How to use Schedule and warmup_steps in pytorch 07/09 Update SLTechnology News&Howtos

How to use Schedule and warmup_steps in pytorch

2025-07-09 Update From: SLTechnology News&Howtos shulou NAV: SLTechnology News&Howtos > Development >

Shulou(Shulou.com)06/01 Report--

This article mainly introduces how to use Schedule and warmup_steps in pytorch, has a certain reference value, interested friends can refer to, I hope you can learn a lot after reading this article, the following let Xiaobian take you to understand.

1. Lr_scheduler related lr_scheduler = WarmupLinearSchedule (optimizer, warmup_steps=args.warmup_steps, t_total=num_train_optimization_steps)

Among them, args.warmup_steps can be regarded as the coefficient of patience.

Num_train_optimization_steps is the total number of updates for model parameters

Generally speaking:

Num_train_optimization_steps = int (total_train_examples / args.train_batch_size / args.gradient_accumulation_steps)

Schedule is used to adjust the learning rate. In the case of linear transformation adjustment, step is the current number of iterations in the following code.

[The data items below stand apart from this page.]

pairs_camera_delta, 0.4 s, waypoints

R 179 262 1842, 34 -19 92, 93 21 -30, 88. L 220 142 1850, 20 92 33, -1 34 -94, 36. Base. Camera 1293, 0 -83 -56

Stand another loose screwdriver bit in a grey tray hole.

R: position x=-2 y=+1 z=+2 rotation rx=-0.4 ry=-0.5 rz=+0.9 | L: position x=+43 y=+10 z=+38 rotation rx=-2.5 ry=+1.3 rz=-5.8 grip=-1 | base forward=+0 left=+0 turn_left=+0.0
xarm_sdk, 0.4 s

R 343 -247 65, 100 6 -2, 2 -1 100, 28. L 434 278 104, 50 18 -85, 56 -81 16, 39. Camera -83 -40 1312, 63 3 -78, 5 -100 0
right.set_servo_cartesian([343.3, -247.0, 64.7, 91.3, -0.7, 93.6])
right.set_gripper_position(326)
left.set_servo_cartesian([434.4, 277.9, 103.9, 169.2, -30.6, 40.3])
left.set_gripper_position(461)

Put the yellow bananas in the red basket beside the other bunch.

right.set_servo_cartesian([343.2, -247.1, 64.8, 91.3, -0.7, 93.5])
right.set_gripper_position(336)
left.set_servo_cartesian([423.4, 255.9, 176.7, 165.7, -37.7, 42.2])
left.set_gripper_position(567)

Def lr_lambda (self, step): # Linear transformation, which returns a numeric value x, and then returns to the class LambdaLR Finally return old_lr*x if step < self.warmup_steps: # increase the learning rate return float (step) / float (max (1, self.warmup_steps)) # decrease the learning rate return max (0.0, float (self.t_total-step) / float (max (1.0, self.t_total-self.warmup_steps)

In practice, lr_scheduler.step () initializes lr to 0. 0. In the first parameter update, the step=1,lr changes from 0 to the initial value initial_lr;. In the second update, a real number alpha is generated in the step=2 code above. When the new lr=initial_lr * alpha; is updated in the third time, the new lr is generated on the basis of initial_lr, that is, the new lr=initial_lr * alpha.

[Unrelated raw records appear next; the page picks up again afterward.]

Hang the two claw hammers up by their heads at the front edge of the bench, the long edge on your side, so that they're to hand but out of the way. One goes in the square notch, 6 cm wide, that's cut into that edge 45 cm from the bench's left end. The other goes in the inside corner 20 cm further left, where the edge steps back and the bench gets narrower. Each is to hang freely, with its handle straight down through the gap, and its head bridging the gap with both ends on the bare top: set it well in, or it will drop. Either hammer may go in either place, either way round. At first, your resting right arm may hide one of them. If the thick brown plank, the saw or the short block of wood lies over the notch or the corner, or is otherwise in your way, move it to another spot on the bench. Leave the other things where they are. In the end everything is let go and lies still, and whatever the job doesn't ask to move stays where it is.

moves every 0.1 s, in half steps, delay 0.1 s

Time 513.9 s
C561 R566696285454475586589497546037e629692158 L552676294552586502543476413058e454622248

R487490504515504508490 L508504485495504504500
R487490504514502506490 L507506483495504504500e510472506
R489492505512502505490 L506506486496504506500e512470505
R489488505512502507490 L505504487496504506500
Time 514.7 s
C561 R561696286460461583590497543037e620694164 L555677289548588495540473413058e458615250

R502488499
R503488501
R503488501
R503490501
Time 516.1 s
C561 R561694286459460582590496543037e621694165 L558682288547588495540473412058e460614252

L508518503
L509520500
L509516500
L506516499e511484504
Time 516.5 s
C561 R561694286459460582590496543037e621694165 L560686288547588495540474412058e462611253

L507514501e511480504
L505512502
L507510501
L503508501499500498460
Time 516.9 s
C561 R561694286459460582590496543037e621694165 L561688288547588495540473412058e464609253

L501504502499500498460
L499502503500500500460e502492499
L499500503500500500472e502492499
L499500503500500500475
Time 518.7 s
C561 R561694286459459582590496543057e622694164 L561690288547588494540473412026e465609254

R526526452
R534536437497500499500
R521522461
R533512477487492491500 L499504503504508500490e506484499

Among them, warmup_steps can be regarded as the patience coefficient of lr adjustment.

Due to the existence of warmup_steps, lr increases slowly at first, and then lr decreases slowly when it exceeds warmup_steps.

In practice, because the grad calculated by the training data may be opposite to the expected direction at the beginning of the training, a smaller lr is adopted at this time, and the LR increases linearly with the increase of the number of iterations, and the growth rate is 1 total-warmup_steps; when the number of iterations is equal to warmup_steps, the learning rate is the initial set learning rate; when the number of iterations exceeds warmup_steps, the learning rate gradually attenuates, the decay rate is 1 / (total-warmup_steps), and then fine-tuned.

2. Gradient_accumulation_steps correlation

Gradient_accumulation_steps solves the problem of insufficient local video memory by accumulating gradients.

Suppose the original batch_size=6, the total number of samples is 24 gradients, samples, steps2.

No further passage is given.